During this period, women were more likely to have a more advanced disease: they were persistently less likely than men to have claudication (P = .0002; Fig 3, A), and until 2003, they were more likely to have critical limb ischemia (CLI; P < .0001). Beginning in 2005, the trend for women with CLI started to decline; and in 2007 the difference between men and women reversed, with 31.4% of women hospitalized with CLI vs 32.3% of men (P < .0001; Fig 3, B).

Trend analysis for the utilization of different vascular procedures 

The management of PAD has changed dramatically in the last decade (Fig 4): the rate of endovascular revascularizations increased by 146%, the number of open revascularization dropped by 32%, and major amputation rates decreased substantially. Several observations were noted in comparing the genders:

Open revascularizations for LE PAD decreased significantly in both men and women over time (30% and 36% decrease, respectively, from 1998 to 2007). Women with PAD were consistently less likely to undergo open revascularization throughout the entire period (P < .0001; Fig 4, A).

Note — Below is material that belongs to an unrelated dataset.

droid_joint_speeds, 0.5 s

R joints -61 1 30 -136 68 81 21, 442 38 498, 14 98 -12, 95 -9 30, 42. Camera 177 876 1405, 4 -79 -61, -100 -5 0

Hospitalizations associated with endovascular procedures rose significantly for both genders: endovascular procedures increased by 144% in men and 148% in women with PAD. No pronounced differences in the utilization of endovascular procedures among men and women were documented (Fig 4, B); the trends appeared to be superimposable (P = .1163).

Amputation rates decreased by 35% in women and 21% in men. Although amputation rates per PAD-related hospitalization were marginally higher for women at the beginning of the study period (5.00% vs 4.68%, P = .0006), by 2007 the difference was reversed (2.47% vs 2.73%, P < .0001; Fig 4, C).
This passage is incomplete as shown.